Johnson, who is Black, recalled growing up in a poor family, teaching at a school in Cabrini Green, a notorious former public housing complex, and shielding his own young kids from gunfire in their West Side neighborhood.

He referenced civil rights leaders Martin Luther King Jr. and the Rev. Jesse Jackson and called his victory a continuation of their legacies. He also noted that he was speaking on the anniversary of King’s assassination.

“Today the dream is alive,” Johnson said, “and so today we celebrate the revival and the resurrection of the city of Chicago.”

It was a momentous win for progressive organizations such as the teachers union, with Johnson winning the highest office of any active teachers union member in recent history, leaders say. For both progressives and the party’s more moderate wing, the Chicago race was seen as a test of organizing power and messaging.

Johnson’s win also comes as groups such as Our Revolution, a powerful progressive advocacy organization, push to win more offices in local and state office, including in upcoming mayoral elections in Philadelphia and elsewhere.

Vallas, speaking to his own supporters Tuesday night, said that he had called Johnson and that he expected him to be the next mayor. Some in the crowd seemed to jeer the news, but Vallas urged them to put aside differences and support the next mayor in “the daunting work ahead.”

“This campaign that I ran to bring the city together would not be a campaign that fulfills my ambitions if this election is going to divide us,” Vallas said.

In a statement, Lightfoot also congratulated Johnson and said her administration will collaborate with his team during the transition.

Johnson and Vallas were the top two vote-getters in the all-Democrat but officially nonpartisan February race, which moved to the runoff because no candidate received over 50%.

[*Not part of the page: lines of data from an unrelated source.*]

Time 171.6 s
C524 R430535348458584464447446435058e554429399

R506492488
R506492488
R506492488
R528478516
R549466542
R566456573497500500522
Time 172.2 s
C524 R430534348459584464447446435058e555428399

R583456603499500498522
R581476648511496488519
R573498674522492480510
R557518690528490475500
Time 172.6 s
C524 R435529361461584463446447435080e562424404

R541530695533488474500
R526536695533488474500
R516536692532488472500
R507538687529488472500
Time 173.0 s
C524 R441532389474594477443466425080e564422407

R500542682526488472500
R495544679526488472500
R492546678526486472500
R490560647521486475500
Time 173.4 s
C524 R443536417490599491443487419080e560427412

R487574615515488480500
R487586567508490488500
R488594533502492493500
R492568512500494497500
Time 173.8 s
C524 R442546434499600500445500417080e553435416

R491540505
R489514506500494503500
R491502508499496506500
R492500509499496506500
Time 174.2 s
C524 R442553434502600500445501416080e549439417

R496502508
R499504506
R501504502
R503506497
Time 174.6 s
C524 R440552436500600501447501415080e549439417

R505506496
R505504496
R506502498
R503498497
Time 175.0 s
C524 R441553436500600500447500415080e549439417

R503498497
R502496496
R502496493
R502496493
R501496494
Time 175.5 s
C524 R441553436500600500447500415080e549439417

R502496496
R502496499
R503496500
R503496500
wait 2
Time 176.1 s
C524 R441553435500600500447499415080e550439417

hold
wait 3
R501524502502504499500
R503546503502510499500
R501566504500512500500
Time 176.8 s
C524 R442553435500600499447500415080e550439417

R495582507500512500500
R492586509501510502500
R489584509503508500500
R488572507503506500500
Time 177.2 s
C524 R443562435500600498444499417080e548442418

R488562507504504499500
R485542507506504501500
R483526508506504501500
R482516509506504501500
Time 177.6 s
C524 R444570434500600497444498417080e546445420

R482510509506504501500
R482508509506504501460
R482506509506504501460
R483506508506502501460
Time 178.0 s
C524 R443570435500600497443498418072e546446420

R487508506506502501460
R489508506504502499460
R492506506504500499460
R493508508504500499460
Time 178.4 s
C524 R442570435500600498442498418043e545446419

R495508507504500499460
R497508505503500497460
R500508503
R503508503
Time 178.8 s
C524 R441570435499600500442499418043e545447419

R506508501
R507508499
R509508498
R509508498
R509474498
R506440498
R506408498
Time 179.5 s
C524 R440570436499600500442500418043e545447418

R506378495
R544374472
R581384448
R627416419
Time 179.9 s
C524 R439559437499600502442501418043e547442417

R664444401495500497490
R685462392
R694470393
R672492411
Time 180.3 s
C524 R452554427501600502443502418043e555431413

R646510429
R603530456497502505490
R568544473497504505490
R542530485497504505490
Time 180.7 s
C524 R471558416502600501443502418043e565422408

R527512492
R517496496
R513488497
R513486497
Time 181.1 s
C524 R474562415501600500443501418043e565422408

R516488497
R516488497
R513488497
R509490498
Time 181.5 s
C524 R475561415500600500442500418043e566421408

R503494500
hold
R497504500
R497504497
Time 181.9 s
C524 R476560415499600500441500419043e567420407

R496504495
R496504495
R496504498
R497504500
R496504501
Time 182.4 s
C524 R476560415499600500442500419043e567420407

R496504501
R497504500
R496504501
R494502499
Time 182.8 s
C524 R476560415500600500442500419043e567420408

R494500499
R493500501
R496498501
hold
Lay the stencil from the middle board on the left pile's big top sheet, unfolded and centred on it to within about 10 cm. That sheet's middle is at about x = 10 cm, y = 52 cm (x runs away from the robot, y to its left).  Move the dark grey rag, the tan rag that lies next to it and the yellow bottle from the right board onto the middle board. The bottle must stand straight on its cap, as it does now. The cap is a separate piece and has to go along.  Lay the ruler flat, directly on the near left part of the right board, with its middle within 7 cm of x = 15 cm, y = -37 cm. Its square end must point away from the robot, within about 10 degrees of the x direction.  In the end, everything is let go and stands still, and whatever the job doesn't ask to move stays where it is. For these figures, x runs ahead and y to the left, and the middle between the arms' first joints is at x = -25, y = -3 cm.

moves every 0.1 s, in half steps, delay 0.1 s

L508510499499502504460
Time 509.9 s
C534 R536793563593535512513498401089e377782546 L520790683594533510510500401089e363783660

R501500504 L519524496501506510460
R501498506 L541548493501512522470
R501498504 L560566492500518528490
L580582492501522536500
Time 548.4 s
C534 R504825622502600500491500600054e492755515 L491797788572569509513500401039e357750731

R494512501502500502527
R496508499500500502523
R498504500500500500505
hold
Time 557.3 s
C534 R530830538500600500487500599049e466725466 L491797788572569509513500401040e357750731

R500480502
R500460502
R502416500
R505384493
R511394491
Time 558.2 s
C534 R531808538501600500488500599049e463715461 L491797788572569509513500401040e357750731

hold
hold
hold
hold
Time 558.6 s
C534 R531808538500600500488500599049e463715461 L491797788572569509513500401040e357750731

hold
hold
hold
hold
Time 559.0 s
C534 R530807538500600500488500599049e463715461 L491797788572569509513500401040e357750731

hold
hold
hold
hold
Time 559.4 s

On Tuesday, Johnson took many of the predominantly Black southern and western areas where Lightfoot won in February, along with the northern neighborhoods where he was the top-vote getter back then, according to precinct-level results released by election officials. Vallas did well in the northwest and southwest areas that are home to large numbers of city employees, just as he did in February.

The contest surfaced longstanding tensions among Democrats, with Johnson and his supporters blasting Vallas — who was endorsed by Sen. Dick Durbin of Illinois, the chamber’s second-ranking Democrat — as too conservative and a Republican in disguise.

Both candidates have deep roots in the Democratic Party, though with vastly different backgrounds and views.

After teaching middle and high school, Johnson helped mobilize teachers, including during a historic 2012 strike through which the Chicago Teachers Union increased its organizing muscle and influence in city politics. That has included fighting for non-classroom issues, such as housing and mental health care.

Vallas, who finished first in the February contest, was the only white candidate in that nine-person field. A former Chicago budget director, he later led schools in Chicago, New Orleans, Philadelphia and Bridgeport, Connecticut.